Dritter Artikel. Besprengen mit Weihwasser u. dgl. nimmt fort die läßlichen Sünden.
a) Das scheint nicht. Denn: I. Die läßlichen Sünden werden nicht ohne Buße nachgelassen. Diese aber allein genügt auch dazu. II. Jedes dieser Dinge wie Weihwasser, bischöflicher Segen, an die Brust schlagen, hat ebensogut Beziehung zu der einen läßlichen Sünde wie zu allen. Nimmt also dies Alles die eine weg, so auch alle anderen. Und so würde durch solche Dinge der Mensch ganz frei von Sünden sein; was unzulässig ist. III. Die läßliche Sünde hat zur Folge die Verschuldung einer Strafe, so daß man nach 1. Kor. 3. „heil wird, aber wie durch Feuer.“ Solche geringe Dinge aber scheinen keine Strafe mit sich zu bringen. Auf der anderen Seite „schlagen wir für läßliche Sünden an die Brust und sagen: Vergieb uns unsere Schulden,“ wie Augustin schreibt (hom. ult. inter 50.). Dasselbe gilt von den andern ähnlichen Dingen.
b) Ich antworte, zum Nachlasse der läßlichen Sünde genüge ein aus der Gnade hervorgehender Akt, kraft dessen jemand ausdrücklich oder in einem anderen Tugendakt die läßliche Sünde verabscheut. Also werden die läßlichen Sünden fortgenommen: 1. Durch das Einflößen der Gnade; denn damit ist immer die Tilgung aller läßlichen Sünden verbunden; und so schwinden die läßlichen Sünden beim würdigen Empfange der Sakramente, welche stets Gnade einflößen. 2. Durch die allgemeine Verabscheuung der Sünden; und so nimmt das allgemeine Sündenbekenntnis, das an die Brust schlagen, das Vaterunser diese läßlichen Sünden fort. 3. Durch den thatsächlichen Ausdruck der Ehrfurcht vor Gott; und so nimmt der bischöfliche Segen, das Weihwasser etc. diese Sünden fort.
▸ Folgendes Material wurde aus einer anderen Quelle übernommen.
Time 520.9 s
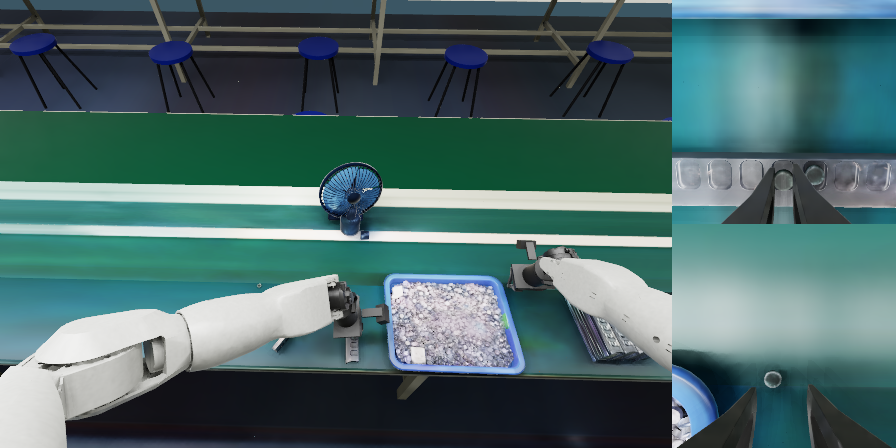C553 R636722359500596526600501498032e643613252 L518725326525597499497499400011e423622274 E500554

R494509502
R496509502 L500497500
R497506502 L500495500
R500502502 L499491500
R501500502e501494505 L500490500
c) I. Alle diese Dinge, wie das Beten in einer geweihten Kirche, die heiligen Salbungen, das Weihwasser, nehmen die Sünden fort, weil sie den Geist hinneigen zu einer Thätigkeit der Buße, nämlich zum Abscheu der Sünde. II. Alle diese Dinge wirken mit zum Nachlasse aller läßlichen Sünden. Derselbe kann aber gehindert werden, wenn der Geist im thatsächlichen Denken oder Wollen einer läßlichen Sünde anhängt; wie auch die Wirkung der Taufe gehindert wird durch Verstellung. III. Durch das Besagte werden die läßlichen Sünden entfernt mit Rücksicht auf die Schuld, sowohl kraft einer gewissen Genugthuung wie kraft der heiligen Liebe, deren Akt durch solche Dinge erweckt wird. Nicht aber wird fortgenommen die verschuldete Strafe; sonst würde, wer keine Todsünde hat, auf Grund der Besprengung mit Weihwasser gleich in den Himmel kommen. Die Strafe wird nachgelassen gemäß der thatsächlichen Liebesglut zu Gott hin, welche durch diese Dinge bisweilen mehr bisweilen minder erweckt wird.